Но заговоры начали разваливаться, когда вспыхнула драка за наследство Дейкров. Ленард Дейкр и Норфолк отпали, как разные претенденты, и Норфолк стал искать сближения с Сесилом, который, как советник по делам об опеке, мог повлиять на исход дела. Лестер испугался, притворился больным, позвал Елизавету к своей постели и рассказал ей о брачных планах. Союзники Норфолка легли на дно, а герцог бежал в Восточную Англию, опасаясь гнева королевы. Елизавета вызвала его обратно ко двору, и после некоторых колебаний он подчинился и написал своему зятю Уэстморленду, что северяне не должны поднимать восстание, иначе «он лишится головы». Сестра Норфолка, графиня Уэстморленд, с презрением заметила: «Какой герцог недалекий человек — начать дело и не довести его до конца»8. Елизавета чуть не оказалась в ситуации, по всей вероятности, смертельной: переворот у нее в Совете, восстание Говарда в Восточной Англии и католический мятеж на севере, которому фигура Марии Стюарт придавала видимую законность. Елизавета спаслась не потому, что ее позиция была сильной, а благодаря запоздалой верности Лестера и трусости Норфолка.

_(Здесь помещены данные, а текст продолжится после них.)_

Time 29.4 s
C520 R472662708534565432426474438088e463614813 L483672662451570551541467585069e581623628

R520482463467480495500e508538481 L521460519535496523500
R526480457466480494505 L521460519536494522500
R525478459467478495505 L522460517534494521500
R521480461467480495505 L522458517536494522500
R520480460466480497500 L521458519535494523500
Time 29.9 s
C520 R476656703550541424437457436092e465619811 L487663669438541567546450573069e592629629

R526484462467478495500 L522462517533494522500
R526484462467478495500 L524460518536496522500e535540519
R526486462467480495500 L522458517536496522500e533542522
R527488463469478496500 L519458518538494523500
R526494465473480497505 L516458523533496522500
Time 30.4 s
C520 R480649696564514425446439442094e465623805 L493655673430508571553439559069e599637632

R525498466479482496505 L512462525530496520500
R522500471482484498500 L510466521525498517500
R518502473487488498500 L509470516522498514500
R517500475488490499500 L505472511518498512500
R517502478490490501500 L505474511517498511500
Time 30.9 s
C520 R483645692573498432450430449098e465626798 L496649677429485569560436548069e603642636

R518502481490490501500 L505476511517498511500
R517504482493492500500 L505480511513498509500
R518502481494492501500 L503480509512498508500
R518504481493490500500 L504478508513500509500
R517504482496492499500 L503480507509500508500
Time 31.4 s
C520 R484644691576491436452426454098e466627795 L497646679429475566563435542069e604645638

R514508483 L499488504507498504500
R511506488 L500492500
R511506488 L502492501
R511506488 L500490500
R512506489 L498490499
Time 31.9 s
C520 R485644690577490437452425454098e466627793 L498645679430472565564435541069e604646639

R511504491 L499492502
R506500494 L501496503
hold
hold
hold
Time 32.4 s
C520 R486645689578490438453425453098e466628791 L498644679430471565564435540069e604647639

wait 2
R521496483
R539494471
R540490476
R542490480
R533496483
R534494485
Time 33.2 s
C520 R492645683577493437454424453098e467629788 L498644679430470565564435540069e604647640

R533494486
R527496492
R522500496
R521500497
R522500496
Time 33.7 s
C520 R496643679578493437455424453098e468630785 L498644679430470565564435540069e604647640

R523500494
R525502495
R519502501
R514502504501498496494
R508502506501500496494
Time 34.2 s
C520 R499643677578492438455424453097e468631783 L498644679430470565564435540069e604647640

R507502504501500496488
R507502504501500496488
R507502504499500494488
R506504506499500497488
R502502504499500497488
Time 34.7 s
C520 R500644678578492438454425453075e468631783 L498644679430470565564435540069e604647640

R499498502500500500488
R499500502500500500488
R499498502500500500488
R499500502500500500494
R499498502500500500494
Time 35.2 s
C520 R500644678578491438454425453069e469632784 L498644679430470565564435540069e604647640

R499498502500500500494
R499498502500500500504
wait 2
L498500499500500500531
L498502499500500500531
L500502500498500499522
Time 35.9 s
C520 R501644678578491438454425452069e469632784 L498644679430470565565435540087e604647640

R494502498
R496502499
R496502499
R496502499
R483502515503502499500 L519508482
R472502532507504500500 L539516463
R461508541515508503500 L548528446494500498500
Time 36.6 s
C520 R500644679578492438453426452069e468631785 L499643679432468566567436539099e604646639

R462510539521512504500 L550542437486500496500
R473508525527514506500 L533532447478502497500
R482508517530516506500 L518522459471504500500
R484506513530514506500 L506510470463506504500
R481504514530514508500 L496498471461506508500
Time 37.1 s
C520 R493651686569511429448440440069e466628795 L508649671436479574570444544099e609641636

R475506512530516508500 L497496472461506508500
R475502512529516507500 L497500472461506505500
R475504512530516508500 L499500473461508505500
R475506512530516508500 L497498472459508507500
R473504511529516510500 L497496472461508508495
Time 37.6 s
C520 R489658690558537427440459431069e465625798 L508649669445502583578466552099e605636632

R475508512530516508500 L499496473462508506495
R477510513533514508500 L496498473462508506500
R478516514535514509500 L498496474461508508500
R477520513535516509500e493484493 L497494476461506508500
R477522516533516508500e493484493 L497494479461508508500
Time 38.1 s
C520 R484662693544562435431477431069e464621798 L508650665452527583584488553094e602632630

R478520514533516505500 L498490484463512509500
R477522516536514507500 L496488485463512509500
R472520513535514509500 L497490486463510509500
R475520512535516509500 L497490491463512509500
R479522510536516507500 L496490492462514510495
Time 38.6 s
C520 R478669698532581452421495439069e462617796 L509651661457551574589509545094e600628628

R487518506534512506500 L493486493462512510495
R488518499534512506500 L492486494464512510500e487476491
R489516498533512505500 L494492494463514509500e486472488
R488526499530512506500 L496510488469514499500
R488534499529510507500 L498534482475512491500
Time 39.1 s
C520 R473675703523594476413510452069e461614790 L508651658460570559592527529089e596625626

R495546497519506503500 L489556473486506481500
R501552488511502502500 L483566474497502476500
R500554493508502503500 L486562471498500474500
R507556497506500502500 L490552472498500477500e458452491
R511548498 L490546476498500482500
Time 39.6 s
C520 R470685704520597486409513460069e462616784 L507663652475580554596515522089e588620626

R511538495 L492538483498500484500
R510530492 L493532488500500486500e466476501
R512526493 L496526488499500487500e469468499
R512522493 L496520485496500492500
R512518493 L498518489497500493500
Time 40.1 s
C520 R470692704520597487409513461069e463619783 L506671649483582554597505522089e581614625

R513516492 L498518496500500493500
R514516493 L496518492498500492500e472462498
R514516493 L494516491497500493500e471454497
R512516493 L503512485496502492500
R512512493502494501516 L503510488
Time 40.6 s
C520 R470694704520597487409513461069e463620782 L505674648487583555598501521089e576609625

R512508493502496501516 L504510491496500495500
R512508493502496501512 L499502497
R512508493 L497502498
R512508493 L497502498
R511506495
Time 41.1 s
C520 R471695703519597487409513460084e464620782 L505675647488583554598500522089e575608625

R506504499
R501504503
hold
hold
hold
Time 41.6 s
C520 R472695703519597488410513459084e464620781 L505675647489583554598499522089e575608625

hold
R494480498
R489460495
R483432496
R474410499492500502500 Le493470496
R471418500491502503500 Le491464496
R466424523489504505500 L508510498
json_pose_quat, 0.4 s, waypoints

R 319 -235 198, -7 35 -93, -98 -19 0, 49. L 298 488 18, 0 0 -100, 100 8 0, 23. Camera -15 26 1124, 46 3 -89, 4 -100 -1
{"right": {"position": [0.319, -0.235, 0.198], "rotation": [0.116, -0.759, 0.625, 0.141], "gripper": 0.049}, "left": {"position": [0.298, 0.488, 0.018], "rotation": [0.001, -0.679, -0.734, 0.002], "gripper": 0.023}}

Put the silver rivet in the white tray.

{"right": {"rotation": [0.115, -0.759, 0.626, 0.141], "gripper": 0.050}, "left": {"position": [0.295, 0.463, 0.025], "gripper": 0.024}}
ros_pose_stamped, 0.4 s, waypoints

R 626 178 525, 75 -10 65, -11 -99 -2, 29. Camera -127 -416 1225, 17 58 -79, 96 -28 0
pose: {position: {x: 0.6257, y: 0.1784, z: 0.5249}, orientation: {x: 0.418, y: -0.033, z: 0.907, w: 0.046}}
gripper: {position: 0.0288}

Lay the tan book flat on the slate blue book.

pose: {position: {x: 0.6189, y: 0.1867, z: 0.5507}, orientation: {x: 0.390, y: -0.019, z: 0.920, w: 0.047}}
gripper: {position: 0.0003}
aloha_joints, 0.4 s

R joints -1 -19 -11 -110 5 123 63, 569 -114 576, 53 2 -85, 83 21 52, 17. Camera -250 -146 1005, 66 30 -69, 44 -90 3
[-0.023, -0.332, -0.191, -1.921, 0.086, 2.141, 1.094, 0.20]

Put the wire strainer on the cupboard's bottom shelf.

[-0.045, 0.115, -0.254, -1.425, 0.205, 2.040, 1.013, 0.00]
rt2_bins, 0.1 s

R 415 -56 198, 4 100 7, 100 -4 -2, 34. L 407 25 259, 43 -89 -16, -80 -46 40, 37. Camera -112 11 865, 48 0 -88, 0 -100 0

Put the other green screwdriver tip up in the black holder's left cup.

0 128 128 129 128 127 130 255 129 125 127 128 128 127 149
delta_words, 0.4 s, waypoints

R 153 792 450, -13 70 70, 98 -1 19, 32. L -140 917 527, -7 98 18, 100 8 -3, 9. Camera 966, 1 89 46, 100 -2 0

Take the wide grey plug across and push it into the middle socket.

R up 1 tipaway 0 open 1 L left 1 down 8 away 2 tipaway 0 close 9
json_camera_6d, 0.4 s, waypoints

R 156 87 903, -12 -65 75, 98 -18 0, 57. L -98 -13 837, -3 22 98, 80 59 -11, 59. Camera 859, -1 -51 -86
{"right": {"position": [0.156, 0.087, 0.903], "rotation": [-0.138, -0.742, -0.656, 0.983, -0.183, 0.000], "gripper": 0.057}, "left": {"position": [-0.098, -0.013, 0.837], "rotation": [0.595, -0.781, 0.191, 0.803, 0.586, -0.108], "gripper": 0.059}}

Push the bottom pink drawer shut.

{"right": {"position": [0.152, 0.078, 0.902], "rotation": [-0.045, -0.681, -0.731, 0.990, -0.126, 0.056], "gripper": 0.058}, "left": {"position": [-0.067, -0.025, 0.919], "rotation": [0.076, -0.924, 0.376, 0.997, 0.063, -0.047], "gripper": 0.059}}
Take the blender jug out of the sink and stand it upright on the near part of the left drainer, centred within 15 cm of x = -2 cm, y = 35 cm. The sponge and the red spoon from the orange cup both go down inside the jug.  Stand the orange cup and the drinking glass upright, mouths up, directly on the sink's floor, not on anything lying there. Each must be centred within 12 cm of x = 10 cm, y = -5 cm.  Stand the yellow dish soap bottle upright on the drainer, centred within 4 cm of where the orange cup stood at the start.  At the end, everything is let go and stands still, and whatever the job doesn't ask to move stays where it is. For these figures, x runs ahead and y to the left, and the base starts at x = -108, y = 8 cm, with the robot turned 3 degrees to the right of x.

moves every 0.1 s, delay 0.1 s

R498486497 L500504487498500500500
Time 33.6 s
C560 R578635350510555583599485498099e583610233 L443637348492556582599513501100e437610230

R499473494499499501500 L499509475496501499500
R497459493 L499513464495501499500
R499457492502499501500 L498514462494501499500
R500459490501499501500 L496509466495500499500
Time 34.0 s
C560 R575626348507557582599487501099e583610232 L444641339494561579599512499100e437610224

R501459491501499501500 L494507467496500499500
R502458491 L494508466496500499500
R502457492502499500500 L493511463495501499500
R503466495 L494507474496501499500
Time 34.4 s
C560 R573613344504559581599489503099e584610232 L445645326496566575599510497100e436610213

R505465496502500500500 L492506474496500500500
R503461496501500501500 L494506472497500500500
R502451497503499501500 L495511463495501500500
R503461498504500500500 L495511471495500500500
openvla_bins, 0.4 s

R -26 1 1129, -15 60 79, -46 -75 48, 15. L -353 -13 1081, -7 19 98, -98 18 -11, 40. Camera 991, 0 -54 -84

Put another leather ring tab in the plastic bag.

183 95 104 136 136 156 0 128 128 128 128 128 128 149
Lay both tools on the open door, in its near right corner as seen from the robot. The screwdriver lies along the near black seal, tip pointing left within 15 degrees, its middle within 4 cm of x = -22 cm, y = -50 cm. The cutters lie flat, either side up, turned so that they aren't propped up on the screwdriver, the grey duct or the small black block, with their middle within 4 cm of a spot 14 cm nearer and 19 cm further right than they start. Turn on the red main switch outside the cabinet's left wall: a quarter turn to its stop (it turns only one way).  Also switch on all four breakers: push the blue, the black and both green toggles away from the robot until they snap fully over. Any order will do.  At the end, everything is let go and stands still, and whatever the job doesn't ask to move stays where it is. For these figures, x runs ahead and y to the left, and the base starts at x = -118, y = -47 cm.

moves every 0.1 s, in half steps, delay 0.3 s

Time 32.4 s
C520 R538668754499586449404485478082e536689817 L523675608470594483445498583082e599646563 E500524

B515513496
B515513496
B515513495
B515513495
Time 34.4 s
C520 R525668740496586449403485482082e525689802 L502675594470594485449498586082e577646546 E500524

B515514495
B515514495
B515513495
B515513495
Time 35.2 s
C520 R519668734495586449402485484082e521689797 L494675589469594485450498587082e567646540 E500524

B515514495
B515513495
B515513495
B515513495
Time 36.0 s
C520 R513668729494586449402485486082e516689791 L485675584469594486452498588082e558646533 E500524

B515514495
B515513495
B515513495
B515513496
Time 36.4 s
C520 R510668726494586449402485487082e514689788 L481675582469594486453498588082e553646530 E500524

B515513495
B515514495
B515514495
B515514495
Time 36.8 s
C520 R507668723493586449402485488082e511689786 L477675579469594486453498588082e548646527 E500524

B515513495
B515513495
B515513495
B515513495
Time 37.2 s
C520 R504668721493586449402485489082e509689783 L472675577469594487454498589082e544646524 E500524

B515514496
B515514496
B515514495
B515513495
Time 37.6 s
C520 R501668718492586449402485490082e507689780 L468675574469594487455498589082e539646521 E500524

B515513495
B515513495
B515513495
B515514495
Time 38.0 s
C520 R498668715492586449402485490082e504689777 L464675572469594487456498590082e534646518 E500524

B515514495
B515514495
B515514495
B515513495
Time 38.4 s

Но худшее было еще впереди. Норфолк был отправлен в Тауэр, а Арундел, Ламли и Пембрук помещены под домашний арест, но графы Нортумберленд и Уэстморленд были на свободе, а лорд-президент Суссекс не решался выступить против них, пока север не успокоился и погода не испортилась. Два северных графа знали, что они скомпрометированы: они плели заговор многие месяцы, и их намерения были широко известны. Нортумберленд отправил послание испанскому послу, сообщая, что ему придется восстать или иначе «положить голову на плаху»: «Или же я вынужден буду бежать и покинуть королевство, ибо я знаю, что Ее Королевское Величество так сильно разгневана на меня и других, что, насколько мне известно, мы не сможем ни вынести этого, ни ответить на эго»9. Какой бы курс он ни выбрал, все в основном зависело от Елизаветы. Суссекс смотрел на исход с оптимизмом и советовал действовать осторожно, но Елизавета была смертельно испугана и не доверяла никому. Она подозревала, что Суссекс, старый политический союзник Норфолка, прикрывал Нортумберленда и Уэстморленда, если не хуже; она потребовала, чтобы он подробнее докладывал ей о своих действиях и чтобы он приказал Нортумберленду и Уэстморленду явиться ко двору. Когда Суссекс вызвал Уэстморленда к себе, тот ответил: «Я не решаюсь появиться среди своих врагов без силы, достаточной для моей защиты, а это может не понравиться»10.
Елизавета совершила грубую ошибку: она вынудила графов выбирать между бегством и восстанием, когда восстание все еще было (всего лишь) реальной возможностью. Они выбрали восстание из-за католического энтузиазма своих сторонников и из-за презрения графини Уэстморленд: «Какой вечный позор для нас и нашей страны, что сейчас в конечном счете мы вынуждены искать норы, в которых можно спрятаться!»11. В результате графы восстали, скорее от горя, чем от гнева: они обдумывали восстание неделями, даже месяцами, а вынуждены были начать незапланированные действия. Но все же это был опасный мятеж, который мог использовать мощные лозунги. Восстание было представлено в традиционных терминах как возмущение старой аристократии против злонамеренных советников-выскочек. Их прокламация в Р-поне провозглашала 16 ноября:
«Ввиду того, что разные злонамеренные особы в окружении высочайшей королевы своими скрытыми и коварными стремлениями выдвинуться вытеснили в нашем королевстве истинную католическую Божью религию и тем самым нанесли королеве вред, внесли разлад в королевство и теперь, наконец, ищут и добиваются уничтожения знати, мы собрались вместе, чтобы использовать силу для сопротивления».